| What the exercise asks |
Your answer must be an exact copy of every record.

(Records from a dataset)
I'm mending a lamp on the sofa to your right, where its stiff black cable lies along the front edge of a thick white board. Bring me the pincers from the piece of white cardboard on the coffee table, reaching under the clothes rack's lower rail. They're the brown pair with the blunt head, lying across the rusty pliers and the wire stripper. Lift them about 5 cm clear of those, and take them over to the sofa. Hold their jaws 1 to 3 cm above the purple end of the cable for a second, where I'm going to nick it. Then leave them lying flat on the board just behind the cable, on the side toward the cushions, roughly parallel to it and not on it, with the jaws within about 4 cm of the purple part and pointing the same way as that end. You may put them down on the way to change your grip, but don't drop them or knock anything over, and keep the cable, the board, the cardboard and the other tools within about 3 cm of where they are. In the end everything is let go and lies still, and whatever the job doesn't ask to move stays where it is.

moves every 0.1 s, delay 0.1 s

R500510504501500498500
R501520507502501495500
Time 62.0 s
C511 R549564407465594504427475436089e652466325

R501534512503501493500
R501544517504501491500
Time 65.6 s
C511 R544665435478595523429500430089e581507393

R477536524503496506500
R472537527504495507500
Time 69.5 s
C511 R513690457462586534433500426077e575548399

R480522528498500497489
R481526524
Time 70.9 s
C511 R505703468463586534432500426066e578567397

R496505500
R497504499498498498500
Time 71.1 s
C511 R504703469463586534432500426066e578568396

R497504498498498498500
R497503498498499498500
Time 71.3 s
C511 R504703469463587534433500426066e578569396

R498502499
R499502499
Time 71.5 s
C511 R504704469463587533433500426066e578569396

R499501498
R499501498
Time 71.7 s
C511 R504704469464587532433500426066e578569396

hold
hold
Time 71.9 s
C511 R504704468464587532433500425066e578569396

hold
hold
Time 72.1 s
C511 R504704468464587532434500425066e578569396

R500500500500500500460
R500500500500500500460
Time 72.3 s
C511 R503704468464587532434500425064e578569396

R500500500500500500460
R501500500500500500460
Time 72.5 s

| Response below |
I'm mending a lamp on the sofa to your right, where its stiff black cable lies along the front edge of a thick white board. Bring me the pincers from the piece of white cardboard on the coffee table, reaching under the clothes rack's lower rail. They're the brown pair with the blunt head, lying across the rusty pliers and the wire stripper. Lift them about 5 cm clear of those, and take them over to the sofa. Hold their jaws 1 to 3 cm above the purple end of the cable for a second, where I'm going to nick it. Then leave them lying flat on the board just behind the cable, on the side toward the cushions, roughly parallel to it and not on it, with the jaws within about 4 cm of the purple part and pointing the same way as that end. You may put them down on the way to change your grip, but don't drop them or knock anything over, and keep the cable, the board, the cardboard and the other tools within about 3 cm of where they are. In the end everything is let go and lies still, and whatever the job doesn't ask to move stays where it is.

moves every 0.1 s, delay 0.1 s

R500510504501500498500
R501520507502501495500
Time 62.0 s
C511 R549564407465594504427475436089e652466325

R501534512503501493500
R501544517504501491500
Time 65.6 s
C511 R544665435478595523429500430089e581507393

R477536524503496506500
R472537527504495507500
Time 69.5 s
C511 R513690457462586534433500426077e575548399

R480522528498500497489
R481526524
Time 70.9 s
C511 R505703468463586534432500426066e578567397

R496505500
R497504499498498498500
Time 71.1 s
C511 R504703469463586534432500426066e578568396

R497504498498498498500
R497503498498499498500
Time 71.3 s
C511 R504703469463587534433500426066e578569396

R498502499
R499502499
Time 71.5 s
C511 R504704469463587533433500426066e578569396

R499501498
R499501498
Time 71.7 s
C511 R504704469464587532433500426066e578569396

hold
hold
Time 71.9 s
C511 R504704468464587532433500425066e578569396

hold
hold
Time 72.1 s
C511 R504704468464587532434500425066e578569396

R500500500500500500460
R500500500500500500460
Time 72.3 s
C511 R503704468464587532434500425064e578569396

R500500500500500500460
R501500500500500500460
Time 72.5 s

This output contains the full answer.